We are rounding the last lap of the National Month celebrating Breastfeeding. We have shared stories and been inspired by women all month in our twitter parties and FB chats on their experiences nursing. We have supported a day of public nursing in in LA County, #Boobolution. And we have provided vital information and linked our viewers to expert advice and resources. But what if, let’s just say, what if you or I don’t choose to breastfeed?
I have worked with many amazing women during the almost 8 years of this business that Anna and I created called Pregnancy Awareness Month. And 2 of them stand out as being fab moms, that share their journeys parenting and encouraging the realness of mommyness in vital ways. They have worked with me for the past 2 years on our annual Signature LA Event. And this past May we were together in the wings of the main stage while the expert pediatrician panel was going on, and the topic of the moment on panel was breastfeeding. Jill said to me, “if I tell you that I didn’t breastfeed, will you kick me off PAM?” OF COURSE NOT! was my immediate response to her. Kristin looked at me and she initiated a group hug as she exclaimed, “Good cuz I didn’t too!” In that instant I knew that I wanted to share this, and be a part of encouraging moms to be clear, understand your choices, make your decision, and feel supported by the community of moms out there.
“I was made to feel like less of a mother because I didn’t breast feed. There was a lot of judgement on me. What people didn’t know was that there was a serious medical reason why I couldn’t. I suffered from an infection called C Dif Colitis, which I was given Flagyl for. I was also given a prescription for my postpartum depression. With all of this, I couldn’t breast feed. I couldn’t even hold my daughter for some time for fear of infecting her with a fatal bacteria. That physical and emotional pain was hard enough to deal with, silently, while feeling guilty that I couldn’t breast feed. According to the internet and disapproving moms, we were doomed! But I’m proof that it will be alright. There is time to bond, with extra effort and energy. Even when sleep deprived I found it because it was the most important thing. There are many options for a mother who cannot breast feed. And as proof, my daughter is now a genius who never gets sick. Okay okay. But she is a healthy smart kid and we are extremely close. Other upsides: I was on the air 6 weeks later (Kristin co-hosted a radio show in LA) and didn’t have to pump. We traveled with bottles and formula (through international customs is fun) and we learned a lot about nutrition. Daddy did many late night feedings which allowed him quiet bonding time. Everyone has a different path with their own obstacles. I feel like I wouldn’t have had my experience with baby any other way. It is our family history and I’m proud of how well we all did together. My daughter didn’t suck it, but people who judge, totally can.”

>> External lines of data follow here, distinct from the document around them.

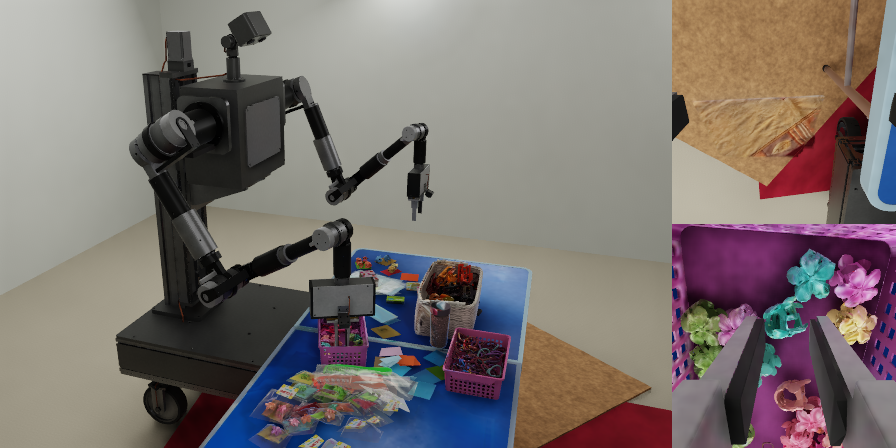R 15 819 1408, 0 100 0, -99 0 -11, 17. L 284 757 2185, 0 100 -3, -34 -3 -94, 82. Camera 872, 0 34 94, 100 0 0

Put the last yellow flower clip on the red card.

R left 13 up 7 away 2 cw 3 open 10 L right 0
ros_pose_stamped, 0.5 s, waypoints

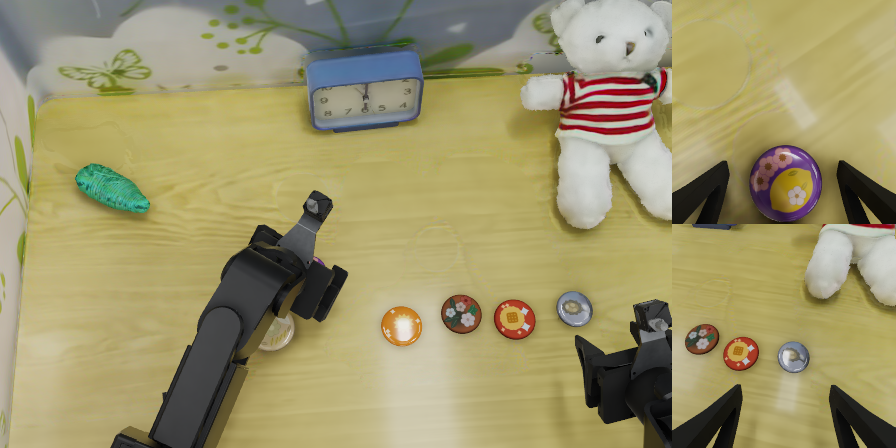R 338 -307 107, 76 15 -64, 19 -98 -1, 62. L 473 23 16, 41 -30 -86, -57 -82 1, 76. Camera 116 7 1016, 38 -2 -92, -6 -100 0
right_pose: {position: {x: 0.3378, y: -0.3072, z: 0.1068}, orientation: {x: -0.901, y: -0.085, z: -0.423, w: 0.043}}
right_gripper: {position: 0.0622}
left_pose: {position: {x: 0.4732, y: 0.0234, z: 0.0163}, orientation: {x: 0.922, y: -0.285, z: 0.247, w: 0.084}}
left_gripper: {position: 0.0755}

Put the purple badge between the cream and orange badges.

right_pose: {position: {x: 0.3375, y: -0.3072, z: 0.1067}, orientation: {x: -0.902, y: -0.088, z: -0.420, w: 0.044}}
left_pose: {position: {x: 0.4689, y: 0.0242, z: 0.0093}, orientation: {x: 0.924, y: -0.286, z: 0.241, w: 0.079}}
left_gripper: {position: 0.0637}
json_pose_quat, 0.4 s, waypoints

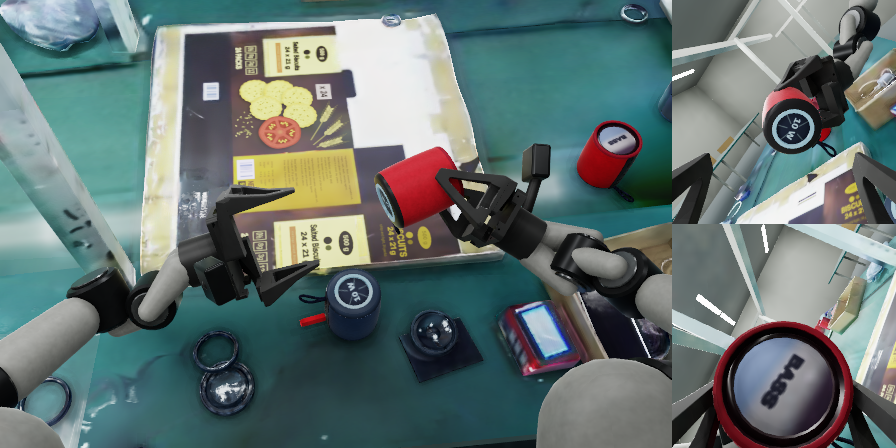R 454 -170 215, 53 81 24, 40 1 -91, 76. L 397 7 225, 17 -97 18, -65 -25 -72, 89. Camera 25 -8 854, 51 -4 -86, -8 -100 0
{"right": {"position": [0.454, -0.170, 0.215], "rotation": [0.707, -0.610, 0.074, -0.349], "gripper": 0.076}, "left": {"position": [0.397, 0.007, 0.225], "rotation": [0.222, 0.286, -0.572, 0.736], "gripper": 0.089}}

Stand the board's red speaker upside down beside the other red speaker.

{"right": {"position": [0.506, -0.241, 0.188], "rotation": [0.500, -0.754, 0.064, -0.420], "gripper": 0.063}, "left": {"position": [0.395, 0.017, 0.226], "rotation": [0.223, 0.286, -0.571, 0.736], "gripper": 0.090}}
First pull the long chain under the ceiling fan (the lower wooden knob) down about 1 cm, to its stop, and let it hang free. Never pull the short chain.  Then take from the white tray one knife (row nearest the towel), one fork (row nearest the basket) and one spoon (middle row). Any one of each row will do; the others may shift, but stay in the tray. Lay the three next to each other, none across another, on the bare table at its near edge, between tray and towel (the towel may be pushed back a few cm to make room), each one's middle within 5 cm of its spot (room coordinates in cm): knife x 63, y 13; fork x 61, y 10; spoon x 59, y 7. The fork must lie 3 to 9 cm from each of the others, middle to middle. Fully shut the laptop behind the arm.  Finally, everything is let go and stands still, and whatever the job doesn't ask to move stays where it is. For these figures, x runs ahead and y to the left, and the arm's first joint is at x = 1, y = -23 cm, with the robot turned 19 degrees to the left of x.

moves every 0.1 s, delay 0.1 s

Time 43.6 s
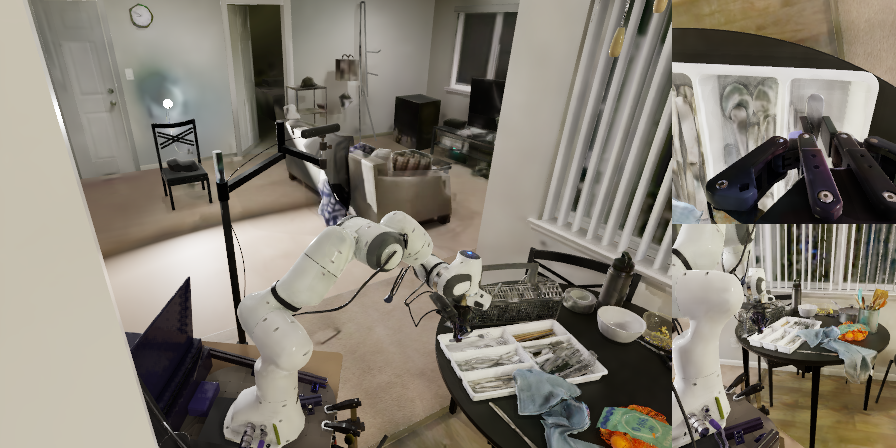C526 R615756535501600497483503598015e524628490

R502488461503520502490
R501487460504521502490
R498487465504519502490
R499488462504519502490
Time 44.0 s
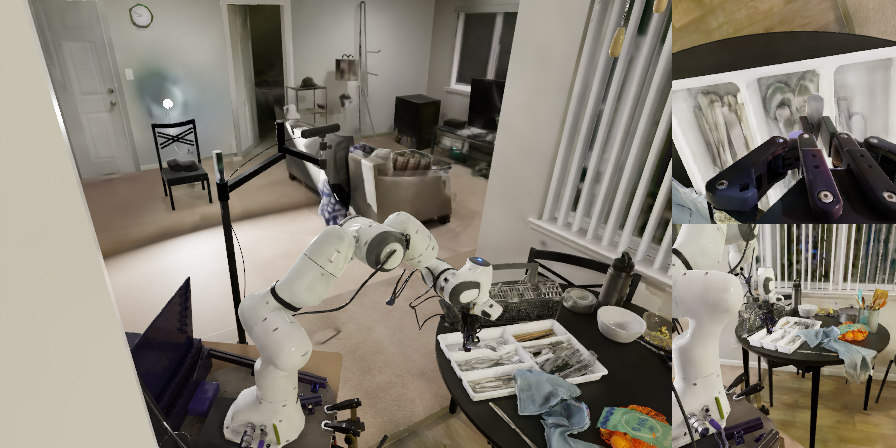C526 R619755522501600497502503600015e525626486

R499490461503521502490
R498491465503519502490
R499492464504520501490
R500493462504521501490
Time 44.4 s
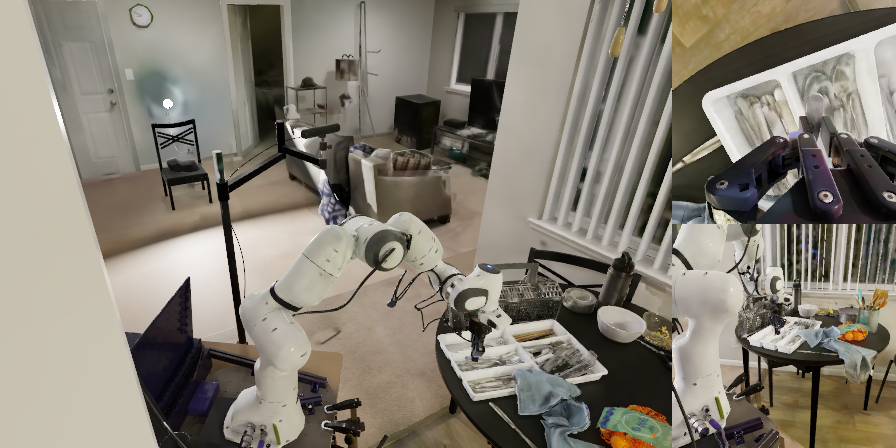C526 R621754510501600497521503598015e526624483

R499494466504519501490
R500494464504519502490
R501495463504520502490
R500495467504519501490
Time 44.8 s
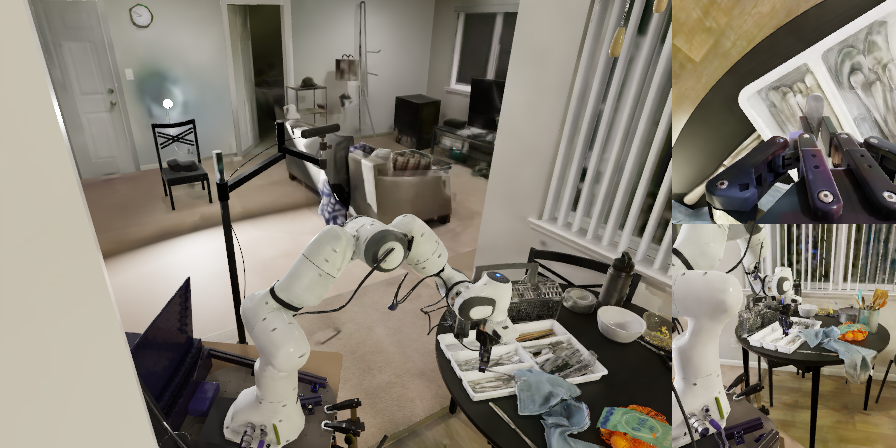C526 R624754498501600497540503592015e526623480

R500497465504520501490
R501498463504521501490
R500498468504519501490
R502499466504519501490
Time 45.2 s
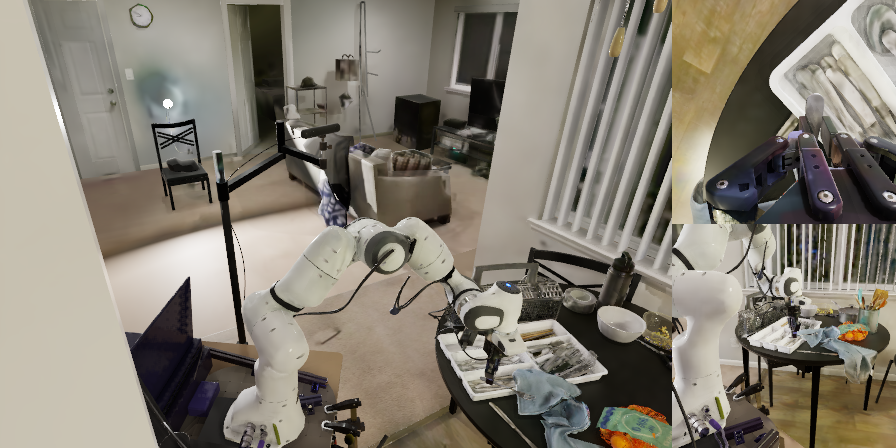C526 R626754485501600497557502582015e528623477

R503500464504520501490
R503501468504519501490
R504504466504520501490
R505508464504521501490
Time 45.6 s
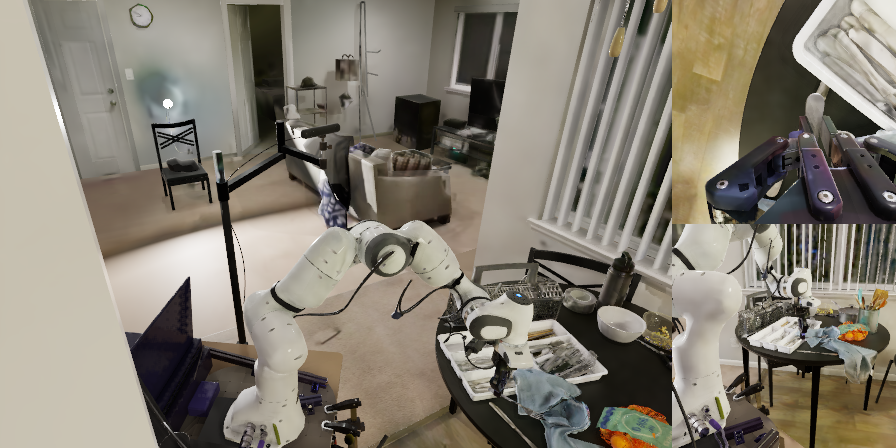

OK, so Kristin’s story reminds us in a poignant way that you have NO IDEA why people are making the choices that they do. And it really isn’t anyone’s business anyway. To look at someone, a fellow mom, and judge her based on if she gives her baby a bottle is totally unfair. Everyone has a story, and it is theirs to share or not. So don’t judge, you most likely don’t know enough about that family and their lives, and even if you do – it’s not your decision.
Now, what if, one of your besties just doesn’t want to breastfeed? What if she doesn’t have any medical condition that impacts her ability to nurse? She just knows in her being that it is not what she wants to do? Can you embrace her decision, support her, and not judge her?
“Nursing is a choice. If nursing is something you truly and authentically really want to do (some women do), and it’s something that comes undeniably easy for you (as it does to many), then by all means: DO IT. But, know that you do NOT have to breastfeed your baby to be a good mother. Mustering the confidence to go against the grain and unapologetically opt out of breastfeeding put me in a most peaceful, capable, thriving and happy place as a new mother.”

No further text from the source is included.